Postponed for the first time in 27 years after a weather bomb on 3 March, “Karapoti Take2” two weeks later was a stunner! Perfect, still, clear and half the size of the normally crowded event. Lush New Zealand forest, gut busting climbs and rapid descents through the Akatarawas, pleased to be here instead of the regional road event passing by the startline on the same day.
Mountain racing is unforgiving – there is no way to hide ‘lack of form’. No drafting. No weakness goes undiscovered in relentless climbs that keep you in the red zone until you see spots dancing like moths in your vision. Ten months on from surgery (stitching an achilles back together), I have a secret weapon to build confidence – a new bike.
The start bursts through a thigh deep running river and on to a sealed section for a short drag race to the start of the gorge track. Sitting in with the front runners is as easy as… road cycling. Spinning up the gorge drops riders who can’t hold intensity, at this point a riding buddy and I are feeling pretty happy about the clear track ahead and the choice of the easier ‘weekend warriors group’.
An hour in, two climbs done and my pace is pretty nice – within 2 minutes of the ‘gold standard’ 3 hour finishing mark that the experts aim for. This snippet of deficit I expect I can make up on the last, long climb. In the past I’ve been strong there.
The Epic was smooth and supple, its an experience I call “Epic Erasure” – all the doubts of 2011 erased by a bike that climbs and descends.
But it wasn’t to last. The middle section of the race pushed me back into the humble corner. Failing to get any food in the first hour (couldn’t get my hands off the bars into my pockets), with complaining legs, I faded across the top of Deadwood and compounded it with a slow passage down the technical rock garden descent. 12 minutes gone from 3 hour target time! A big hunk of time to lose. Mainly about skills really. Watched some beautiful lines as a group of seven riders caught up and dropped down the jagged route.
Grabbed gels during the slow descent (finally able to reach rear pockets) in time to feel refreshed for the bike-carry-run up Devil’s Staircase.
This is 4 or so kms of grovel – pitching up to 30% in places. Its clay-ish. You’re climbing in cleats. Small steps 10 cm wide are just visible in the nearly vertical trail. A decent time means attempting to run with your bike up this.
Achilles recovey is slowest for hill running – its the last part of strenth to return, relying on a strong hamstring and some real power to ‘pop’ you up the step. Even strength, left to right sides, is also needed. I was nervous about this, building a lot of running into my build up (too much in fact).
It went well! Only a small margin on 3 hour finish time lost here (seconds) and no discernable additional agony over and above the zone 5 heart rate and general exhaustion.
Picked up the group of seven on the climb and powered on (3kms/hr) to the top.
The race may only be 50 kms, but it feels like you left civilization back in time. The 4 wheel drive tracks are really narrow slashes cut into forest like a claw across fleeing prey. There is mud. At one point a narrow supple branch caught in the vents in my helmet. I expected it to flick out. It just hung in there, until its spring force popped me backwards off the bike. Jurassic park moment.
The big descent to the last climb opens out into fast and loose gravel trails. Lost my second big hunk of time here.
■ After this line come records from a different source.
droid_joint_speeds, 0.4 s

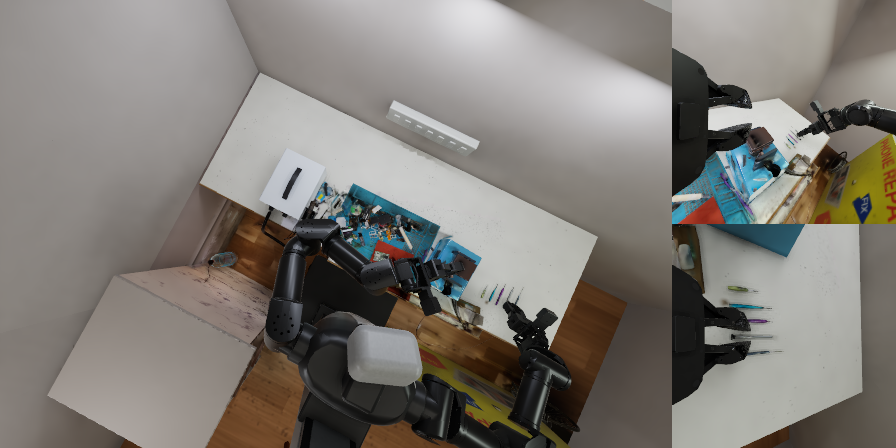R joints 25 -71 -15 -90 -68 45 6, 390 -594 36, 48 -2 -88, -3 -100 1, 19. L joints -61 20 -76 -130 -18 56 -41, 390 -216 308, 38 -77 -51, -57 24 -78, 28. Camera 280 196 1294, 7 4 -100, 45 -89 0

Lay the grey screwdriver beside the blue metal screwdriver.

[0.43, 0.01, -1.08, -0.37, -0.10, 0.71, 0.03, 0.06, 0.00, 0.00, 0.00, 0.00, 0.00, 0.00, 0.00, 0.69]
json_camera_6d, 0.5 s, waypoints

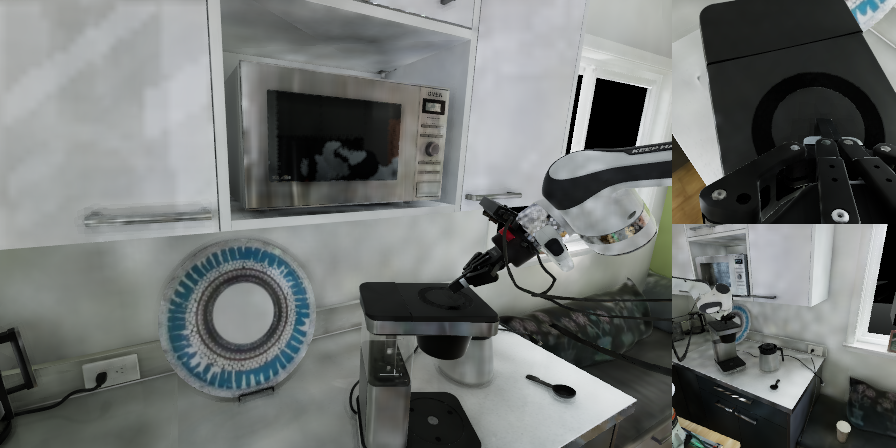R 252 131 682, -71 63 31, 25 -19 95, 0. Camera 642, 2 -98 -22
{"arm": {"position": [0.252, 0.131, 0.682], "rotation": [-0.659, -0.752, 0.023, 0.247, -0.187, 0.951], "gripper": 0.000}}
The final climb is a solid 600 vertical metres in a few kms. Much longer than you expect, it pitches up to the top…. then does it again, each time you think you are there. Each time the pitch is steeper again. Rode through the ‘prams’ – pushing their bikes, pulled back some minutes and set myself up for a TT style effort back down the gorge to the finish.
Final time in the 3:20s – not awesome but not bad. Less running more riding required. I feel like I’ve completed a uniquely kiwi rite of passage. And removed all lagging doubts about the ankle.